Powder Sand
What Powder Sand Actually Looks Like
Powder Sand is a light, warm off-white with a distinctly sandy quality. It sits closer to cream than to a cool white, with enough warmth to feel lived-in rather than crisp. In bright direct light it reads as an airy, pale neutral. In lower or north-facing light it can pull slightly yellow or even a faint green, which is worth testing before committing to a whole room.
Powder Sand Undertones
The hex value places this color in warm territory, with yellow being the most apparent undertone. A subtle green note can surface depending on the light in your room. It does not read pink or gray, so if you are chasing a truly neutral white, this one will feel too warm for that purpose.
Where Powder Sand Works Best
Powder Sand works well in spaces where you want warmth without going full yellow or cream. It suits living rooms, bedrooms, and hallways that get decent natural light. In sun-drenched south- or west-facing rooms it reads beautifully airy. In dimmer spaces, test it first because the yellow-green undertone becomes more pronounced and can feel a bit flat.
Where to put Powder Sand
In a well-lit living room, Powder Sand creates a relaxed, warm backdrop that makes wood furniture and natural textiles feel cohesive. Keep accent colors earthy rather than saturated to stay in harmony with its quiet tone.

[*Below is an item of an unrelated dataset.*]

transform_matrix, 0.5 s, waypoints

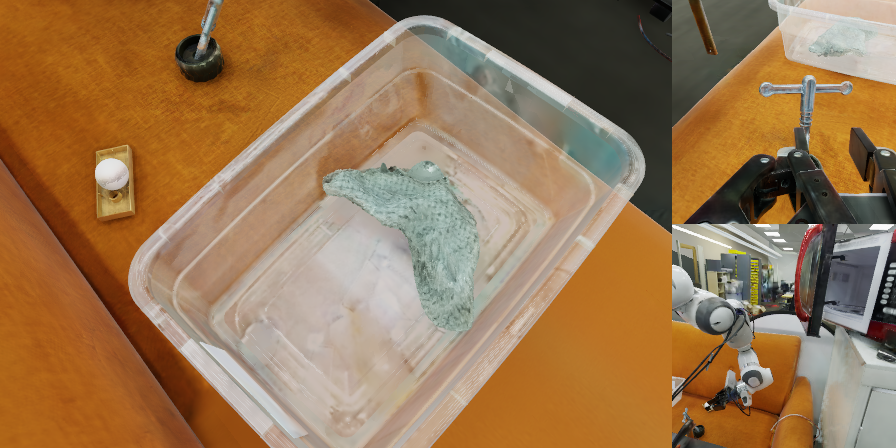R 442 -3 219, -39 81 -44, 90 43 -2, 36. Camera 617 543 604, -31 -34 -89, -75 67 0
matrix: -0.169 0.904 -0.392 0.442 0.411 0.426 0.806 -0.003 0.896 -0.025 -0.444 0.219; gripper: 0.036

As a bedroom wall color, Powder Sand is restful without being stark. Pair it with warm-toned bedding and soft lighting, and it holds its sandy character all day long.

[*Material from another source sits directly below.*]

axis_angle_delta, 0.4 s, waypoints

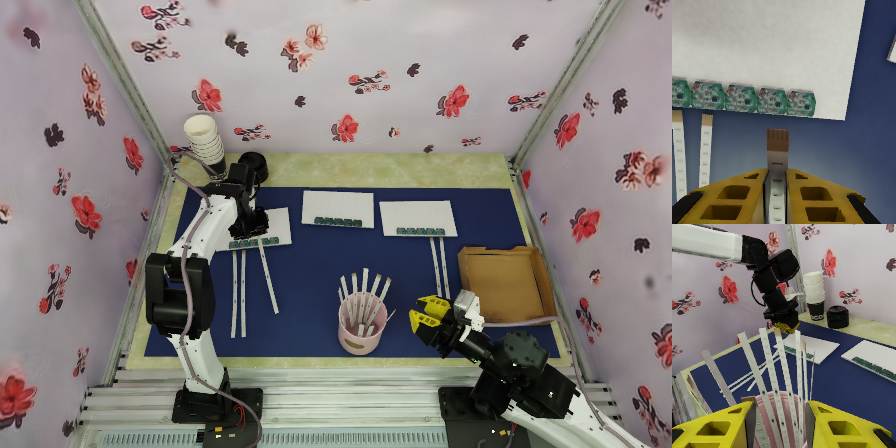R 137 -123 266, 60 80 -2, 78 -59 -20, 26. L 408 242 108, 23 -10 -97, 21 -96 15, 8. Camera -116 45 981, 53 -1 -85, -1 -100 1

Powder Sand keeps a hallway from feeling cold or institutional. Because hallways often lack direct light, sample it on the actual wall first to confirm the yellow-green note does not dominate.
The high LRV means the room stays bright, which is practical for a workspace. The warmth is easy to spend hours in, unlike a stark cool white that can feel clinical by midday.

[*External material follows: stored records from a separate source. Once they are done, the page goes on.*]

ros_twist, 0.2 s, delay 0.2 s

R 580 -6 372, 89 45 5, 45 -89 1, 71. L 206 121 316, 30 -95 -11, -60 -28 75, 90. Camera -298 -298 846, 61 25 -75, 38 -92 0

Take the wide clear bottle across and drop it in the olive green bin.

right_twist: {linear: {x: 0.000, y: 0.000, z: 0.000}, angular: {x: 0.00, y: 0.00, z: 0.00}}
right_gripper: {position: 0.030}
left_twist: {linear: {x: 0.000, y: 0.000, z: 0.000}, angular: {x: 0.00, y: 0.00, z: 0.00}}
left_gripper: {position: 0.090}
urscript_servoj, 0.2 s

What to Pair With Powder Sand
Because no formal coordinating colors are specified for this color in our database, pair it using the undertone as your guide. Warm wood tones, natural linen, soft terracotta, and muted olive greens all sit comfortably alongside its sandy warmth. Crisp bright whites can create an unintentional contrast that makes Powder Sand look dingy by comparison, so reach for an equally warm white on trim.
Colors that clash with Powder Sand
Cool grays and blue-grays pull in the opposite direction from Powder Sand's warmth, and the pairing can make each color look slightly off rather than intentionally contrasted.
A cold, bright white on trim will make Powder Sand look yellowed or dirty by comparison, which undercuts the whole effect.
Common questions
The Benjamin Moore code is OC-113. The precise LRV is 86.55, which puts it firmly in the light end of the scale. The hex is rendered in the spec block on this page.
It is an off-white. The sandy warmth in it is noticeable enough that it reads as a pale neutral rather than a white, especially next to brighter whites on trim or ceilings.
Yes. Its high reflectivity keeps the ceiling feeling open and light. The warmth can actually be a plus on a ceiling because it prevents that cold, fluorescent-white look that some spaces fall into.
Like most warm off-whites, Powder Sand can lean more yellow under incandescent or warm LED lighting. Under cooler daylight-spectrum bulbs it stays closer to its daytime appearance. Always sample on your actual wall and view it under the lighting conditions you live with.